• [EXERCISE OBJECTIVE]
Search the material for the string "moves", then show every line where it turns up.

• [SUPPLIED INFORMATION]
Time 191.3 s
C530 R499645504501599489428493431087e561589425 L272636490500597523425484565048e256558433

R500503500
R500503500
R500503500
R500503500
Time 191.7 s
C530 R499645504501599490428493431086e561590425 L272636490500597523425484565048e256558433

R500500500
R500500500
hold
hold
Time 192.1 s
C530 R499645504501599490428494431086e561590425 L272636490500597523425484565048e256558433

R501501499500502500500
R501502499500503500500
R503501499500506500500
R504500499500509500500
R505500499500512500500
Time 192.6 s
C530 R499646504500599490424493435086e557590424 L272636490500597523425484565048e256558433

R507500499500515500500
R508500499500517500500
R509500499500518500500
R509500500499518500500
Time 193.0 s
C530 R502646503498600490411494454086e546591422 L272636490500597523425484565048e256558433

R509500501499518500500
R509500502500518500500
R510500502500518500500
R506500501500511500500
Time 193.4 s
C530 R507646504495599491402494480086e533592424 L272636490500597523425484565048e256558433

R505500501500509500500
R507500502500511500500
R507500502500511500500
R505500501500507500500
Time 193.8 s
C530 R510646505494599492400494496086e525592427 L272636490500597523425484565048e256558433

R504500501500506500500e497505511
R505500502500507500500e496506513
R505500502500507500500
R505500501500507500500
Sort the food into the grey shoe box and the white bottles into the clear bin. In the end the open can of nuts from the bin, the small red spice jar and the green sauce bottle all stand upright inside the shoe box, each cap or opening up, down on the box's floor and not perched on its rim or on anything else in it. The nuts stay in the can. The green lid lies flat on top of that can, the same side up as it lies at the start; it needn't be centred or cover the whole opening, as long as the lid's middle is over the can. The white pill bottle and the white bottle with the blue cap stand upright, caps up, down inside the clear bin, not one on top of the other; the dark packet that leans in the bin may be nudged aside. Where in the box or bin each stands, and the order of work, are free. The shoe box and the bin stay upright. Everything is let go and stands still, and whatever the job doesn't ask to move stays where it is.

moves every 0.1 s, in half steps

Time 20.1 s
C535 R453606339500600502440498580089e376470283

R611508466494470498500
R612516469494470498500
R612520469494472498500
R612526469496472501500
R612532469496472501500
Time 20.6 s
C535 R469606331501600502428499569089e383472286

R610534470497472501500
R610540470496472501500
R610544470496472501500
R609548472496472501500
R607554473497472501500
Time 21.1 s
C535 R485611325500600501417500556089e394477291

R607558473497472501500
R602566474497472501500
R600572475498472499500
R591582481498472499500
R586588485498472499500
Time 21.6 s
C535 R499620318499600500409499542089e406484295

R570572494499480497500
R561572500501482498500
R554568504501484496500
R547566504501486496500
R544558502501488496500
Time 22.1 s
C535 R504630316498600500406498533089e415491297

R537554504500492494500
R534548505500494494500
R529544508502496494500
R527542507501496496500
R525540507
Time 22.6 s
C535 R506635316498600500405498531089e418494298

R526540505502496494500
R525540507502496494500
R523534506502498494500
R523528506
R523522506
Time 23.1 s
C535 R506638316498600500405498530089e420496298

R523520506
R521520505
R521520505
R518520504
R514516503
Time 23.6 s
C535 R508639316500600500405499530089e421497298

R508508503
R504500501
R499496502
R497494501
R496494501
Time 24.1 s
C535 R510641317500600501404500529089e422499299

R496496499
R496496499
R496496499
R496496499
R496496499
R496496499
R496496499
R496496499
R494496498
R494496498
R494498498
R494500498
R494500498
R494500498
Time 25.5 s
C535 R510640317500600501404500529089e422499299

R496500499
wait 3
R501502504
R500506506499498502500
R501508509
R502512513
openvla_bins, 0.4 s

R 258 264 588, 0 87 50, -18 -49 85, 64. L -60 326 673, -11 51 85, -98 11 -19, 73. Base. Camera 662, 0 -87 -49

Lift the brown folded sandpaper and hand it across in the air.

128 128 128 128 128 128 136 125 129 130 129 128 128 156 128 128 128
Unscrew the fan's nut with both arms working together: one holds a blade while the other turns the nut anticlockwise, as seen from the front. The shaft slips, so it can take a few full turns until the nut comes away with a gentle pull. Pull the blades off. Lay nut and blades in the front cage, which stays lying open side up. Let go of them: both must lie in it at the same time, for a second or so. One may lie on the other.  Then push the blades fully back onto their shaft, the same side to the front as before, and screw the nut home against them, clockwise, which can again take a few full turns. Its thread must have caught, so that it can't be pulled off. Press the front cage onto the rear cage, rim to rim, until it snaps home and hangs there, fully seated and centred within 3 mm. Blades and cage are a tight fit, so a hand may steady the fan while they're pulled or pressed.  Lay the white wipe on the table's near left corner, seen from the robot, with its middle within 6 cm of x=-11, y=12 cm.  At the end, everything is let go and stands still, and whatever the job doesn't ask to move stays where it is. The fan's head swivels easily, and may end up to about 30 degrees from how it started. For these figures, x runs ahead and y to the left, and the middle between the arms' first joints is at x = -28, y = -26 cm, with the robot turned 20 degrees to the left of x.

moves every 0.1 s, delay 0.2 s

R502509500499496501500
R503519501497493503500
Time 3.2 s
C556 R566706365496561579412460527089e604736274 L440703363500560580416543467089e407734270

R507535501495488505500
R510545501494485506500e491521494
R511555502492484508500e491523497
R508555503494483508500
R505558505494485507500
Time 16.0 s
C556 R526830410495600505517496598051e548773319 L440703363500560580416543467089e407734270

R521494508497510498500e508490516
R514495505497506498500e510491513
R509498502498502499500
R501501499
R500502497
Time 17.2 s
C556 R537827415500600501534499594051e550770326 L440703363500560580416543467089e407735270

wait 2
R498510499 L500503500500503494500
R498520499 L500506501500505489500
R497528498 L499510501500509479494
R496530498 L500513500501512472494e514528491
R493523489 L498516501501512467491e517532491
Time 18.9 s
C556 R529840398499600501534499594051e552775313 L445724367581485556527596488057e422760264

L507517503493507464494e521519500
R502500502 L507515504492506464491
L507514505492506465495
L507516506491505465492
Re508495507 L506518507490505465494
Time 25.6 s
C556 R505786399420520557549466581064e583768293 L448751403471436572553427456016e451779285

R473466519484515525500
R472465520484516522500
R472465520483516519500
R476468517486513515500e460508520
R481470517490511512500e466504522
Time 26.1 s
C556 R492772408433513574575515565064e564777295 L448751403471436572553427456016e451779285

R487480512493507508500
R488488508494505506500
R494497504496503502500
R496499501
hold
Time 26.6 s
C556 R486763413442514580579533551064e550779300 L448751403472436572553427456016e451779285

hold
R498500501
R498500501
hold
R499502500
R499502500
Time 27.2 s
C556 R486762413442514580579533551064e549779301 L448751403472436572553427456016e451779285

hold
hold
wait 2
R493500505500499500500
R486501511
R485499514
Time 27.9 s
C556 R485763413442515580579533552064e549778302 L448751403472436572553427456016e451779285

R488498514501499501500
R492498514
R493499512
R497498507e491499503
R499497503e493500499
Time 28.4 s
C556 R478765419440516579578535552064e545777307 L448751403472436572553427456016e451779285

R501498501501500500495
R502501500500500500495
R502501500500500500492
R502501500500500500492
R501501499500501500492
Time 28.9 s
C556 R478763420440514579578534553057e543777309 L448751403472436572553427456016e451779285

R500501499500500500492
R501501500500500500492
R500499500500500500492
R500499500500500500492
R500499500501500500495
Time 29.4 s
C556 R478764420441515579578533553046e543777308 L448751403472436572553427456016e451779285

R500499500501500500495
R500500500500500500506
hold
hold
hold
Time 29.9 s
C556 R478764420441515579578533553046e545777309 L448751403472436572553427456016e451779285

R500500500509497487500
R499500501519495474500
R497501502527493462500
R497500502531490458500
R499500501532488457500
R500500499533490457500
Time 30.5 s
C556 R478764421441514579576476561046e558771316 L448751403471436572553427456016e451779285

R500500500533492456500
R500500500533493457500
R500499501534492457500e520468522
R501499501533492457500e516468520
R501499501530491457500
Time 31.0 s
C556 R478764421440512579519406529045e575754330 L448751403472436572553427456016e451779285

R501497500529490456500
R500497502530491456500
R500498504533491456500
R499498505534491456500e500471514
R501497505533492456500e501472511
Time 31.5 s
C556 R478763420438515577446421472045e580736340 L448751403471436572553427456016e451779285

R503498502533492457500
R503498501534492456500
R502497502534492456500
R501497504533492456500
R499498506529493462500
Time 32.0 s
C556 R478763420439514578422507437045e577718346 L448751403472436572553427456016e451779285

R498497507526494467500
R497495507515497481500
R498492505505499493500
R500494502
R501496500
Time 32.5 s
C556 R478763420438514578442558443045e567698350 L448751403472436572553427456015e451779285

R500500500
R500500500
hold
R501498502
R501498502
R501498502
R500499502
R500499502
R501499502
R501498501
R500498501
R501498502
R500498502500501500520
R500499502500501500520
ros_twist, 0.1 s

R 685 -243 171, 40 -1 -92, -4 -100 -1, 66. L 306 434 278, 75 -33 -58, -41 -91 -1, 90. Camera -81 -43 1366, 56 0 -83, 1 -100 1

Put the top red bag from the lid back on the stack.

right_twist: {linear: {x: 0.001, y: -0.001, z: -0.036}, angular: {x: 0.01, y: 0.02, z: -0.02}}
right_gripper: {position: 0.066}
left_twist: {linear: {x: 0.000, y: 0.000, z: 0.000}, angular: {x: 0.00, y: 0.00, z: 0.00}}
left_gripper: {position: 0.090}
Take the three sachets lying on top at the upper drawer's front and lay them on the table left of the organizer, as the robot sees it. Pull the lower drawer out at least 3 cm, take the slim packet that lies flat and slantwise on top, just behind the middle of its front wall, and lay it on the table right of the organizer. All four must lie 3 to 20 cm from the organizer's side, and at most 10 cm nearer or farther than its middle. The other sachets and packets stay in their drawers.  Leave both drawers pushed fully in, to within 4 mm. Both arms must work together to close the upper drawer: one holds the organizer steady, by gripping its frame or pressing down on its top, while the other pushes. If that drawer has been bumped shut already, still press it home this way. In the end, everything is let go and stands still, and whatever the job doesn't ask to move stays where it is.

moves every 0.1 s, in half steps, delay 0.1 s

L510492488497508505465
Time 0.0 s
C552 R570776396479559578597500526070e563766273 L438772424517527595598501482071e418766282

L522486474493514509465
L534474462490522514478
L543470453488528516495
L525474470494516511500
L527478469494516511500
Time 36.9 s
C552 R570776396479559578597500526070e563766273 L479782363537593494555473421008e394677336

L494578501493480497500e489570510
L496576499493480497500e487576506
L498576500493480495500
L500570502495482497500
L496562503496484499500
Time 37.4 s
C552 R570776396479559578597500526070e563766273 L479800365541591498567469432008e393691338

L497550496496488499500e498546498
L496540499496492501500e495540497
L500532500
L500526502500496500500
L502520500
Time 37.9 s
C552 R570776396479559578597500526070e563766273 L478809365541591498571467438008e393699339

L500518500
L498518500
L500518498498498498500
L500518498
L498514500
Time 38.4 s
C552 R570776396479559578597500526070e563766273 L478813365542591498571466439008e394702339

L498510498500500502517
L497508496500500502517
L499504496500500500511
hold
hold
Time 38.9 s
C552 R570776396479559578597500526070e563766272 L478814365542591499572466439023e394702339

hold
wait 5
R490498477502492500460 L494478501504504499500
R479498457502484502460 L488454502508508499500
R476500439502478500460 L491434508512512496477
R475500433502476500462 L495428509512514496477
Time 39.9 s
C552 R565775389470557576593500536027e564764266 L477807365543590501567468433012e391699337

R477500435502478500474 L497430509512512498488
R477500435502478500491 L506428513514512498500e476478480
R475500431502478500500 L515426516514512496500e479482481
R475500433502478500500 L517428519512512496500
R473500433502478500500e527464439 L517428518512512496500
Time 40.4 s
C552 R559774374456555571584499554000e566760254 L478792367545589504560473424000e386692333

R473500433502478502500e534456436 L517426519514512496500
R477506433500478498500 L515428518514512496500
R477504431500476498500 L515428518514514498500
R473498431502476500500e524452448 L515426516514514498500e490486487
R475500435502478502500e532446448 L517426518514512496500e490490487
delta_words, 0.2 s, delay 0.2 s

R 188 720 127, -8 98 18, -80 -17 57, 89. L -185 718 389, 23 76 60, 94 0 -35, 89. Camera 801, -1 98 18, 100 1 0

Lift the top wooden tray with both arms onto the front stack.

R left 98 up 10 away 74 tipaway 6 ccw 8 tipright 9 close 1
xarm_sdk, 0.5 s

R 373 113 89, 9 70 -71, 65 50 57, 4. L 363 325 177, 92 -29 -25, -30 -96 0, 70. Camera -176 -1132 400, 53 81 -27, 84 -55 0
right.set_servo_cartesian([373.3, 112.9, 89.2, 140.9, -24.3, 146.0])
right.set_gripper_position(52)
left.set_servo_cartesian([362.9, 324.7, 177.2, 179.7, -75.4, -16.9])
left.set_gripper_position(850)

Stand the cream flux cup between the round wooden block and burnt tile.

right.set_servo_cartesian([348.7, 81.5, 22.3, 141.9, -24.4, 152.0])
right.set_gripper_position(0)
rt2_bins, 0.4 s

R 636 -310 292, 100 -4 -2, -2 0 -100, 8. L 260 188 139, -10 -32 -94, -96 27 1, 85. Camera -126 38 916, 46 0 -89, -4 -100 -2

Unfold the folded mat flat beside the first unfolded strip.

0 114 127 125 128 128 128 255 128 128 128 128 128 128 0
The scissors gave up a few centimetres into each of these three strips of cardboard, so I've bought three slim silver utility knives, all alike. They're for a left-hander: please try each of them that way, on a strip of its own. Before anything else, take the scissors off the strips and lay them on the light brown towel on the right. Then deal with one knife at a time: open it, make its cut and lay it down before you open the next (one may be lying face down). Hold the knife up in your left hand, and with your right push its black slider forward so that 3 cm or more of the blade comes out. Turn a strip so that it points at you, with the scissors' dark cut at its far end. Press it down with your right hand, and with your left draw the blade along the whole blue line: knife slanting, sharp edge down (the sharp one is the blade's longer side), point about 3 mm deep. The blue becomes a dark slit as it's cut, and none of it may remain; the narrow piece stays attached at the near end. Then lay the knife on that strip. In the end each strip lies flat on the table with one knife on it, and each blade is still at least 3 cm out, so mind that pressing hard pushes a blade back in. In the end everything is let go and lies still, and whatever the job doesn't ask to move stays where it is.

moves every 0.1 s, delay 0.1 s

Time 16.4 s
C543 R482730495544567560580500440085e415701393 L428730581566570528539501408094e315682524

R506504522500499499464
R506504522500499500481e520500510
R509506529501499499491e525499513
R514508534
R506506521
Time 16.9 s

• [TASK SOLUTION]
moves every 0.1 s, in half steps
moves every 0.1 s, delay 0.2 s
moves every 0.1 s, in half steps, delay 0.1 s
moves every 0.1 s, delay 0.1 s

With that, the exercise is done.